Non-standalone packet sniffers are indeed what you want to detect. When
crackers/hackers invade machines, they often install sniffing programs. You want to be
able to detect this happening.
General Overview of Detection Methods
ping method
- Most "packet sniffers" run on normal machines with a normal TCP/IP stack. This
means that if you send a request to these machines, they will respond.
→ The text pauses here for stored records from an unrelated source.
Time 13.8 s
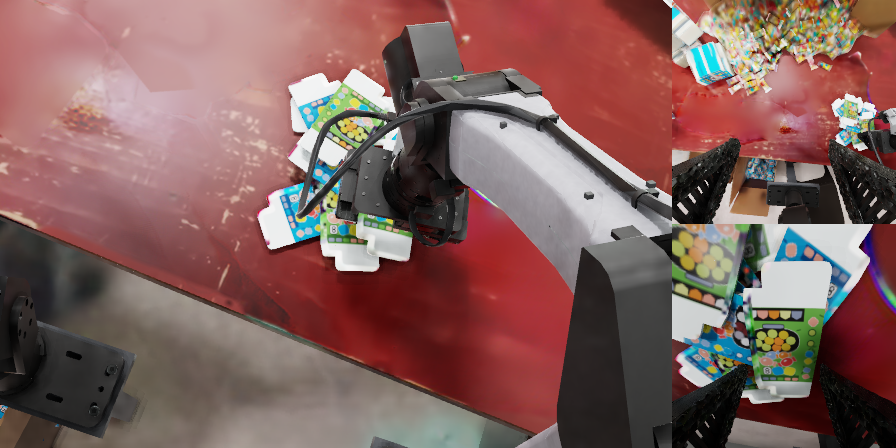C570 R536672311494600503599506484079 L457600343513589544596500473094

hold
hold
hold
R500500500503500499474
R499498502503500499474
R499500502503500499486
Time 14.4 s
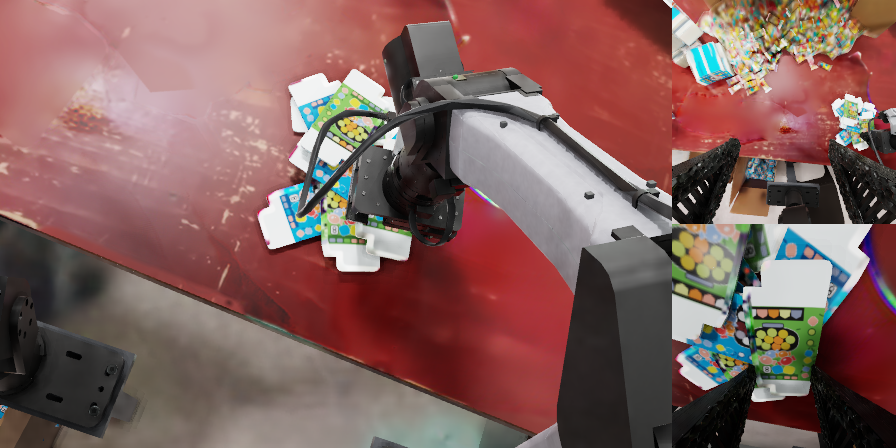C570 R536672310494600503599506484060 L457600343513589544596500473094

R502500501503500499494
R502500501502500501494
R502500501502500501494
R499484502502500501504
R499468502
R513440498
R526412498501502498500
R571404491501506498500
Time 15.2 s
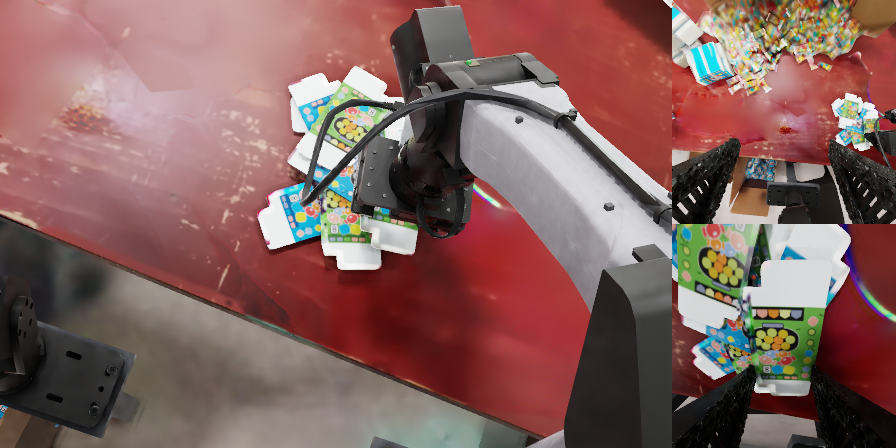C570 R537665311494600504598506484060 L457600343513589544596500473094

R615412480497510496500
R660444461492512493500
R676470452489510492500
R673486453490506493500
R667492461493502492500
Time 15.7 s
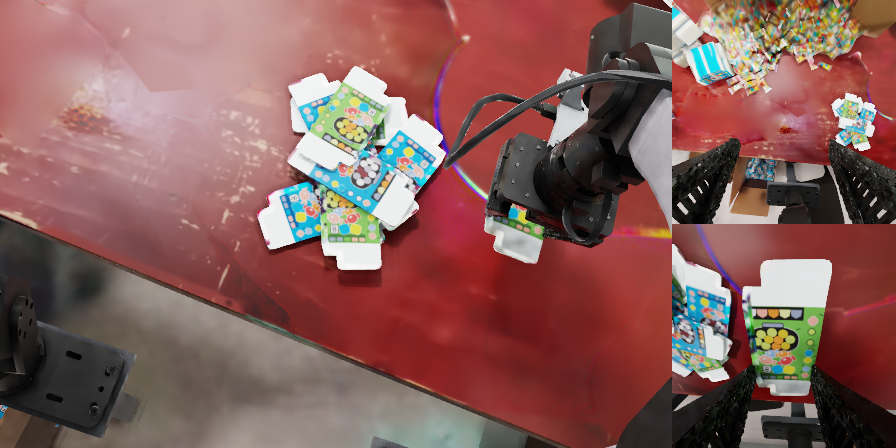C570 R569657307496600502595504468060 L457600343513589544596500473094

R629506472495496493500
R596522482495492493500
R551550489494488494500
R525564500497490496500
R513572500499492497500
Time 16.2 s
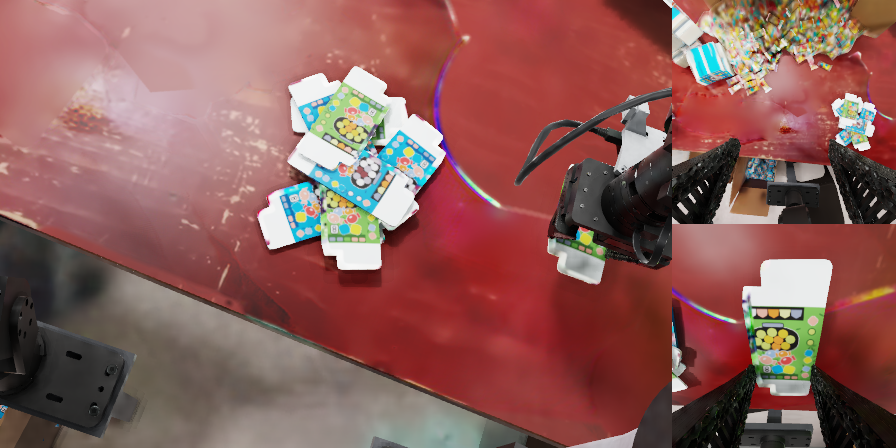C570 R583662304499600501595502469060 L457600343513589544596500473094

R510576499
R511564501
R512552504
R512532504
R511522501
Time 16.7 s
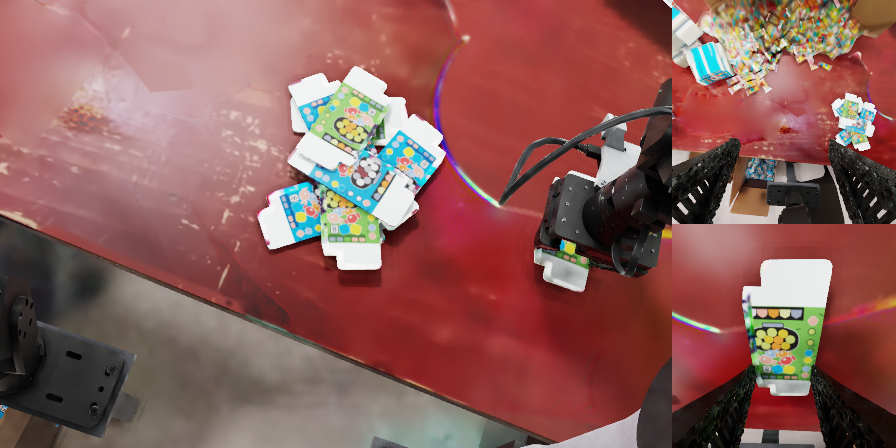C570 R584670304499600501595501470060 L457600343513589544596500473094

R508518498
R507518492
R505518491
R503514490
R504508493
The trick is to
send a request to IP address of the machine, but not to its Ethernet adapter.
To
illustrate:
- The machine suspected of running the packet sniffer has an IP address 10.0.0.1, and an
Ethernet address of 00-40-05-A4-79-32.
- You are on the same Ethernet segment as the suspect (remember, the Ethernet is used only
to communicate locally on a segment, not remotely across the Internet).
- You change the MAC address slightly, such as 00-40-05-A4-79-33.
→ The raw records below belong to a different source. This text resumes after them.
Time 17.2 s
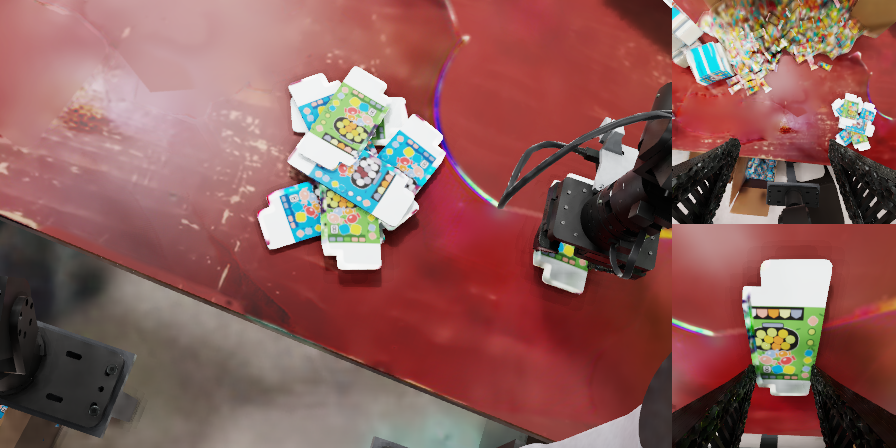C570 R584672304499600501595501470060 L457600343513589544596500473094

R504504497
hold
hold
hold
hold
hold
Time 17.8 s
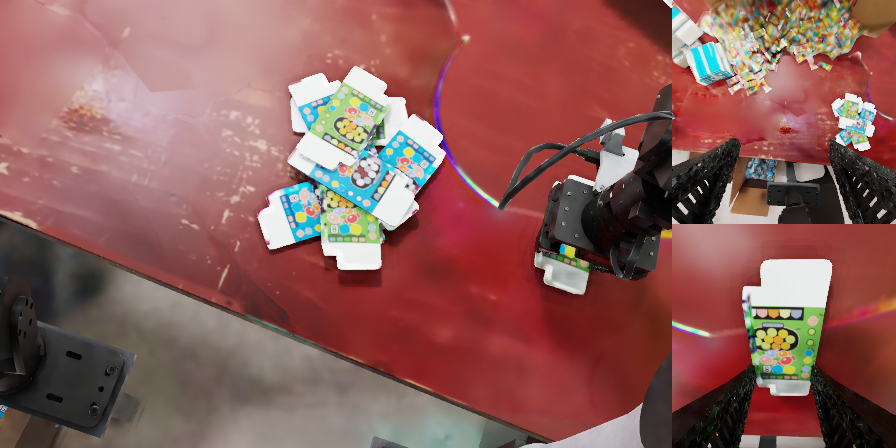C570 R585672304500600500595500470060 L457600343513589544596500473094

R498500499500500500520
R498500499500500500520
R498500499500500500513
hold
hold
- You transmit an "ICMP Echo Request" (ping) with the IP address and this new
MAC address.
- Remember that NOBODY should see this packet, because as the frame goes down the wire,
each Ethernet adapter matches the MAC address with their own MAC address. If none matches,
then they ignore the frame.
- If you see the response, then the suspect wasn't running this "MAC address
filter" on the card, and is hence sniffing on the wire.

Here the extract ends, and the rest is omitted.